Москва
15 ноября ‘24
Пятница

Европейское кино в руках иранца

Двое, мужчина и женщина, ходят по живописному тосканскому городку и ведут простой, но очень странный разговор. Изящная картина «Копия верна» иранского классика Аббаса Киаростами стала в московском прокате "Заверенной копией".

Нужно дождаться примерно тридцатой минуты, и тогда начнутся неуловимые, но волшебные превращения. Сюжета здесь почти нет. Вернее, его событийная часть – ничтожна. В Тоскану приезжает английский писатель (Уильям Шимел), чтобы представить свою новую книгу под названием «Копия верна», в которой рассуждает о взаимодействии в искусстве подлинника и подделки. После презентации он знакомится с француженкой (Жюльетт Бинош), у которой антикварная лавка-галерея. Она предлагает прокатиться в небольшой городок, где между ними произойдет весьма странная история.

Сперва, довольно долго и достаточно для того, чтобы решить, что перед вами интеллектуальное занудство, Бинош и Шимел обсуждают проблему оригинала и копии в искусстве и в жизни, а также вообще критерии оценки произведения, да и человека тоже. Казуистический спор, казалось бы, ни к чему не приведет. Но один вопрос свернет его на новую дорожку. Она спросит: как возникла идея его книги? А он расскажет, что, живя во Флоренции несколько лет назад, видел, как какая-то мамаша что-то объясняла сыну про статую Давида (как известно, копию оригинала), но самого разговора не слышал…
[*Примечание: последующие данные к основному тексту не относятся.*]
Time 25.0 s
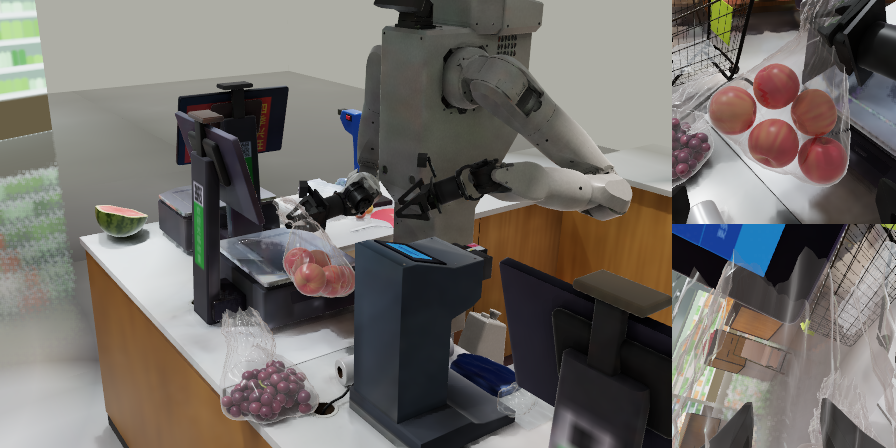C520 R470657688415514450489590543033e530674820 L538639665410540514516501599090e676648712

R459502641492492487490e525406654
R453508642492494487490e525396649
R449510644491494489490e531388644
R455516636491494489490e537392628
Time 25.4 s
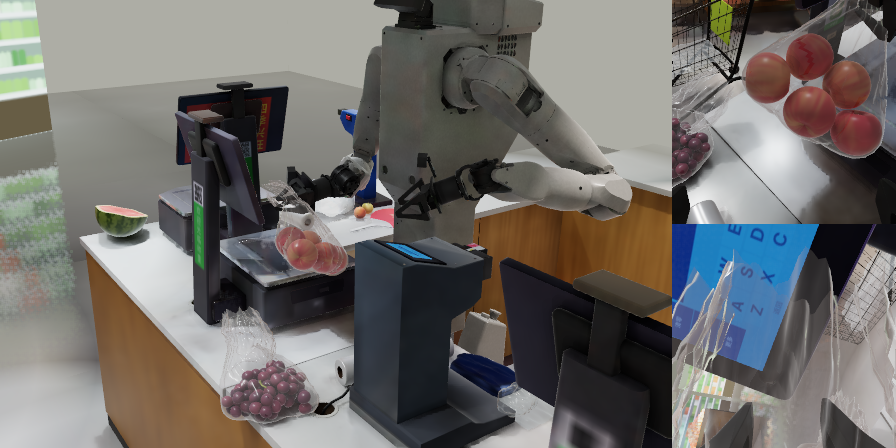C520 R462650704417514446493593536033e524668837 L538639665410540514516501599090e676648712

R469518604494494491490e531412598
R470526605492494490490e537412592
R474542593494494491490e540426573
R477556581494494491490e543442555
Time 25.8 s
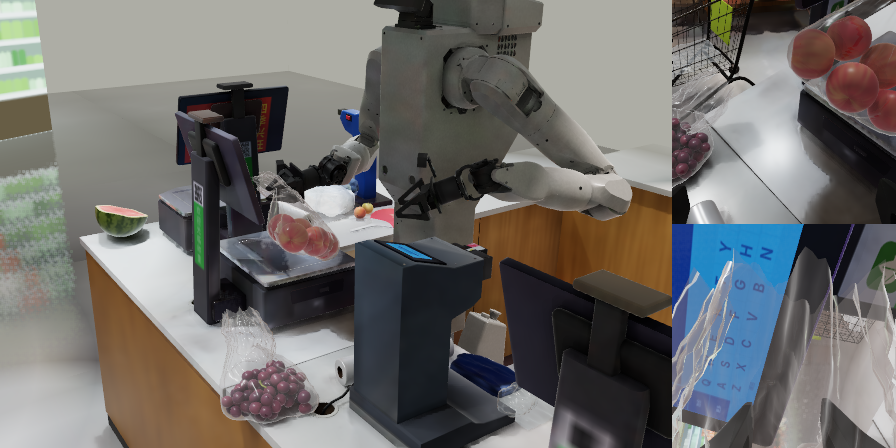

Вот тут-то и начинается игра. С самого начала нам, кажется, твердо заявили, что герои прежде знакомы не были. Теперь хозяйка кофейни, куда они зашли, ошибочно приняла их за супругов и стала щедро делиться женским жизненным опытом, а Бинош ей подыграла. Подыграл и Шимел. Но, выйдя на улицу, они не отказались от своих ролей. С этого момента они бродят по городку, где, кстати, очень популярно играть свадьбы, и притворяются супругами. Выдуманные отношения (то есть как бы копия оригинальных) становятся продолжением спора, но уже на практике. Развивая ролевые модели, они начинают вспоминать несуществующее прошлое, как они 15 лет назад приезжали сюда же жениться. Они выясняют отношения, ссорятся, мирятся – совсем как по-настоящему. И в какой-то момент эта игра заходит так далеко, что вы уже не можете сказать, а играют ли они вообще. А может, это они раньше притворялись чужими, а теперь нашли в себе силы все обсудить.

Средства Киаростами использует предельно аскетичные. В кадре – два человека, которые почти без умолку говорят и за которыми неотступно следует камера. Кажется, что это вообще могло бы быть и не фильмом вовсе, а скажем, спектаклем. Что не совсем так. Движение диалога и развитие истории очень точно вписано в спокойное кружение в пространстве крошечного итальянского городка. Ничего бы не состоялось без этого движения, которое в итоге Киаростами по спирали закручивает вверх (и эмоционально, и буквально – герои оказываются в комнате с видом на крыши) к финальной точке.

Его самым сильным выразительным средством (кроме блестящей игры актеров, конечно) в этом разговорном фильме оказывается, собственно говоря, язык. Вернее, языки. Бинош и Шимел говорят по-английски, по-французски и по-итальянски. Киаростами с помощью этих трех языков виртуозно переключает эмоциональные и смысловые регистры диалога, чего от иранца вообще довольно сложно было ожидать. В результате речь героев складывается в изощренную музыкальную партитуру, которая достигает местами почти триллерного напряжения.

Выбор языков, да и выбор национальностей тут, разумеется, не случаен. Киаростами использует их как символы или, если хотите, как культурные клише. Глядя на западный мир все-таки со стороны, режиссер находит, что любой муж по сути своей -- англичанин, а жена – француженка. Ну а Италия -- идеальная декорация любовной драмы (это Киаростами, не мудрствуя, почерпнул у самого Шекспира) и вообще выяснения отношений.

Посмотреть это кино, как очередную драму про невозможность коммуникации между мужчиной и женщиной, конечно, можно. И она покажется совсем не проходной и весьма изощренной. Но эта трактовка лежит на поверхности, под которой имеется более глубокая и изящная мысль о том, что хорошо разыгранная история фиктивных отношений может быть подлиннее настоящей, и копия становится ценнее оригинала. А искусство в целом, которое вроде как -- лишь репрезентация реальности, на самом деле оказывается более подлинным, чем жизнь.